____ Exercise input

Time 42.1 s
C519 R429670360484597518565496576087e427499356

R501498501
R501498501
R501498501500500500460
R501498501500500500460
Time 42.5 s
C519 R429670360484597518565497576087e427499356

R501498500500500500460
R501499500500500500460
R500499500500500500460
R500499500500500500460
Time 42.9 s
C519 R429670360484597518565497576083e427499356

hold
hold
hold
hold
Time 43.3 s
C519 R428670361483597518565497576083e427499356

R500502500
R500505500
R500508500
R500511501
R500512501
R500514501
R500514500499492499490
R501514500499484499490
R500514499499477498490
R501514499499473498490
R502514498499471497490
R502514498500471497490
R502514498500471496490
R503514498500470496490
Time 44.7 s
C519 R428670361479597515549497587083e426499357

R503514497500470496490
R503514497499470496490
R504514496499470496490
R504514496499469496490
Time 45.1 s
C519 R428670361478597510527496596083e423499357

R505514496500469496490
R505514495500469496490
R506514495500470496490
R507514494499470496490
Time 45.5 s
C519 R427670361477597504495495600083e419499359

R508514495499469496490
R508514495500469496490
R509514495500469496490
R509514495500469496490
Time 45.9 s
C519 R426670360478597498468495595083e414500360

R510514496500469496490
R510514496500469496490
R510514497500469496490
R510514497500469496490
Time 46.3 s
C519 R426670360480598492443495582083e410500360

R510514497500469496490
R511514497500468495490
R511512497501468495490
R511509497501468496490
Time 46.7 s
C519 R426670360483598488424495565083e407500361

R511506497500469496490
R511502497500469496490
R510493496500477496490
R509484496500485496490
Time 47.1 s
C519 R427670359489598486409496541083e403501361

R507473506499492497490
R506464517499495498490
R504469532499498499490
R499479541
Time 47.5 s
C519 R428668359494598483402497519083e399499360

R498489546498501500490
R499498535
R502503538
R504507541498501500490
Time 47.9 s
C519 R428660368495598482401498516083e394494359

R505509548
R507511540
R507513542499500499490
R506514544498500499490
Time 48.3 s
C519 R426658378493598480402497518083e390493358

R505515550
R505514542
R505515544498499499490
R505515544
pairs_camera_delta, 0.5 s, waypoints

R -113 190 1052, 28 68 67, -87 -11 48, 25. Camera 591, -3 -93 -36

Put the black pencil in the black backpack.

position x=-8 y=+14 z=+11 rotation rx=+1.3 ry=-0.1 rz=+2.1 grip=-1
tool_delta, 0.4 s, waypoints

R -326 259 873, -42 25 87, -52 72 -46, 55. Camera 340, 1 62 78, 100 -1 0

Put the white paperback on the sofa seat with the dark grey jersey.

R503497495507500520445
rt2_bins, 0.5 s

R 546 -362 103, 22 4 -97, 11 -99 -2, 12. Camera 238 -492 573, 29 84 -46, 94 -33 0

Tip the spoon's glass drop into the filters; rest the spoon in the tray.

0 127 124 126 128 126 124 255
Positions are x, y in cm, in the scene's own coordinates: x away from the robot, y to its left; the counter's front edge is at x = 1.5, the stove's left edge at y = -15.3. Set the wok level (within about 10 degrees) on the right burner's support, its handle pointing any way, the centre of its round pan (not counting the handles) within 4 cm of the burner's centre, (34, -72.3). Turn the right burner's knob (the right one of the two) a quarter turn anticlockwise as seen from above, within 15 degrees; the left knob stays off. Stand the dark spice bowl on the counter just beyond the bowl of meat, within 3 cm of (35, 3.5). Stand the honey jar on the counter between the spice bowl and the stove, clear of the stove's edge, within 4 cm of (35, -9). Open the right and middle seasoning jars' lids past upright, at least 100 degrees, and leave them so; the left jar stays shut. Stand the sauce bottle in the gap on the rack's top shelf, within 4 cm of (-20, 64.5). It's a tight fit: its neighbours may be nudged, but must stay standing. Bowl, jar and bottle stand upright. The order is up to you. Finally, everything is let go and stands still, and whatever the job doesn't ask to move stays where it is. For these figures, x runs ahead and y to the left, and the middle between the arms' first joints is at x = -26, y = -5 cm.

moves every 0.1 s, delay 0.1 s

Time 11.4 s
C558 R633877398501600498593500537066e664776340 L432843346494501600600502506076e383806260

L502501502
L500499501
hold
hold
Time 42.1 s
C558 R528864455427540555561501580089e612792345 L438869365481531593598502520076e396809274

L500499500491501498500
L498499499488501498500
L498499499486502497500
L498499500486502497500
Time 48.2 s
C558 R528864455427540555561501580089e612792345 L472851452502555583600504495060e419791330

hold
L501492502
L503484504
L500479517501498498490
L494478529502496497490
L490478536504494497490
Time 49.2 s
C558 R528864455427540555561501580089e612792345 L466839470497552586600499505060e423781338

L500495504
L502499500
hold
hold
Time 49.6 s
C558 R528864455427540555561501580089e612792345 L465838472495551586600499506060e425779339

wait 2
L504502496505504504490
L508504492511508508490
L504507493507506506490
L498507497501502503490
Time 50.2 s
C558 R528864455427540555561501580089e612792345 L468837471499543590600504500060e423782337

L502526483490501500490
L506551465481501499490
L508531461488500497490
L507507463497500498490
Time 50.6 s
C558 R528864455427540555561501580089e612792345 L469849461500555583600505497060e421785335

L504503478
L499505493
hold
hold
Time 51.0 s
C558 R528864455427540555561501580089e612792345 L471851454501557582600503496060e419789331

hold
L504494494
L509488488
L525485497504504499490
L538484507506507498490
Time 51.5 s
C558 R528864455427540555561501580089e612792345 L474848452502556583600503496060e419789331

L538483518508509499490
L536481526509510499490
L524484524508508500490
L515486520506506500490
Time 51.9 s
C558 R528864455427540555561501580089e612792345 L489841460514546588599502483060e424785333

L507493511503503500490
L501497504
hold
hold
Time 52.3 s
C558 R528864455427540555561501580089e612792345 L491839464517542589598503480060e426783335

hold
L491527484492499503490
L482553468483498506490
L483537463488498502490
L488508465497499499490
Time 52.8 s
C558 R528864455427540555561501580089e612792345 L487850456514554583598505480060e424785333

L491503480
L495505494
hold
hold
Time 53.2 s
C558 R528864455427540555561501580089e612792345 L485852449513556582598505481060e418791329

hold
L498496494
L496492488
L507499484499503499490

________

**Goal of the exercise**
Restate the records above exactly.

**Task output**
Time 42.1 s
C519 R429670360484597518565496576087e427499356

R501498501
R501498501
R501498501500500500460
R501498501500500500460
Time 42.5 s
C519 R429670360484597518565497576087e427499356

R501498500500500500460
R501499500500500500460
R500499500500500500460
R500499500500500500460
Time 42.9 s
C519 R429670360484597518565497576083e427499356

hold
hold
hold
hold
Time 43.3 s
C519 R428670361483597518565497576083e427499356

R500502500
R500505500
R500508500
R500511501
R500512501
R500514501
R500514500499492499490
R501514500499484499490
R500514499499477498490
R501514499499473498490
R502514498499471497490
R502514498500471497490
R502514498500471496490
R503514498500470496490
Time 44.7 s
C519 R428670361479597515549497587083e426499357

R503514497500470496490
R503514497499470496490
R504514496499470496490
R504514496499469496490
Time 45.1 s
C519 R428670361478597510527496596083e423499357

R505514496500469496490
R505514495500469496490
R506514495500470496490
R507514494499470496490
Time 45.5 s
C519 R427670361477597504495495600083e419499359

R508514495499469496490
R508514495500469496490
R509514495500469496490
R509514495500469496490
Time 45.9 s
C519 R426670360478597498468495595083e414500360

R510514496500469496490
R510514496500469496490
R510514497500469496490
R510514497500469496490
Time 46.3 s
C519 R426670360480598492443495582083e410500360

R510514497500469496490
R511514497500468495490
R511512497501468495490
R511509497501468496490
Time 46.7 s
C519 R426670360483598488424495565083e407500361

R511506497500469496490
R511502497500469496490
R510493496500477496490
R509484496500485496490
Time 47.1 s
C519 R427670359489598486409496541083e403501361

R507473506499492497490
R506464517499495498490
R504469532499498499490
R499479541
Time 47.5 s
C519 R428668359494598483402497519083e399499360

R498489546498501500490
R499498535
R502503538
R504507541498501500490
Time 47.9 s
C519 R428660368495598482401498516083e394494359

R505509548
R507511540
R507513542499500499490
R506514544498500499490
Time 48.3 s
C519 R426658378493598480402497518083e390493358

R505515550
R505514542
R505515544498499499490
R505515544
pairs_camera_delta, 0.5 s, waypoints

R -113 190 1052, 28 68 67, -87 -11 48, 25. Camera 591, -3 -93 -36

Put the black pencil in the black backpack.

position x=-8 y=+14 z=+11 rotation rx=+1.3 ry=-0.1 rz=+2.1 grip=-1
tool_delta, 0.4 s, waypoints

R -326 259 873, -42 25 87, -52 72 -46, 55. Camera 340, 1 62 78, 100 -1 0

Put the white paperback on the sofa seat with the dark grey jersey.

R503497495507500520445
rt2_bins, 0.5 s

R 546 -362 103, 22 4 -97, 11 -99 -2, 12. Camera 238 -492 573, 29 84 -46, 94 -33 0

Tip the spoon's glass drop into the filters; rest the spoon in the tray.

0 127 124 126 128 126 124 255
Positions are x, y in cm, in the scene's own coordinates: x away from the robot, y to its left; the counter's front edge is at x = 1.5, the stove's left edge at y = -15.3. Set the wok level (within about 10 degrees) on the right burner's support, its handle pointing any way, the centre of its round pan (not counting the handles) within 4 cm of the burner's centre, (34, -72.3). Turn the right burner's knob (the right one of the two) a quarter turn anticlockwise as seen from above, within 15 degrees; the left knob stays off. Stand the dark spice bowl on the counter just beyond the bowl of meat, within 3 cm of (35, 3.5). Stand the honey jar on the counter between the spice bowl and the stove, clear of the stove's edge, within 4 cm of (35, -9). Open the right and middle seasoning jars' lids past upright, at least 100 degrees, and leave them so; the left jar stays shut. Stand the sauce bottle in the gap on the rack's top shelf, within 4 cm of (-20, 64.5). It's a tight fit: its neighbours may be nudged, but must stay standing. Bowl, jar and bottle stand upright. The order is up to you. Finally, everything is let go and stands still, and whatever the job doesn't ask to move stays where it is. For these figures, x runs ahead and y to the left, and the middle between the arms' first joints is at x = -26, y = -5 cm.

moves every 0.1 s, delay 0.1 s

Time 11.4 s
C558 R633877398501600498593500537066e664776340 L432843346494501600600502506076e383806260

L502501502
L500499501
hold
hold
Time 42.1 s
C558 R528864455427540555561501580089e612792345 L438869365481531593598502520076e396809274

L500499500491501498500
L498499499488501498500
L498499499486502497500
L498499500486502497500
Time 48.2 s
C558 R528864455427540555561501580089e612792345 L472851452502555583600504495060e419791330

hold
L501492502
L503484504
L500479517501498498490
L494478529502496497490
L490478536504494497490
Time 49.2 s
C558 R528864455427540555561501580089e612792345 L466839470497552586600499505060e423781338

L500495504
L502499500
hold
hold
Time 49.6 s
C558 R528864455427540555561501580089e612792345 L465838472495551586600499506060e425779339

wait 2
L504502496505504504490
L508504492511508508490
L504507493507506506490
L498507497501502503490
Time 50.2 s
C558 R528864455427540555561501580089e612792345 L468837471499543590600504500060e423782337

L502526483490501500490
L506551465481501499490
L508531461488500497490
L507507463497500498490
Time 50.6 s
C558 R528864455427540555561501580089e612792345 L469849461500555583600505497060e421785335

L504503478
L499505493
hold
hold
Time 51.0 s
C558 R528864455427540555561501580089e612792345 L471851454501557582600503496060e419789331

hold
L504494494
L509488488
L525485497504504499490
L538484507506507498490
Time 51.5 s
C558 R528864455427540555561501580089e612792345 L474848452502556583600503496060e419789331

L538483518508509499490
L536481526509510499490
L524484524508508500490
L515486520506506500490
Time 51.9 s
C558 R528864455427540555561501580089e612792345 L489841460514546588599502483060e424785333

L507493511503503500490
L501497504
hold
hold
Time 52.3 s
C558 R528864455427540555561501580089e612792345 L491839464517542589598503480060e426783335

hold
L491527484492499503490
L482553468483498506490
L483537463488498502490
L488508465497499499490
Time 52.8 s
C558 R528864455427540555561501580089e612792345 L487850456514554583598505480060e424785333

L491503480
L495505494
hold
hold
Time 53.2 s
C558 R528864455427540555561501580089e612792345 L485852449513556582598505481060e418791329

hold
L498496494
L496492488
L507499484499503499490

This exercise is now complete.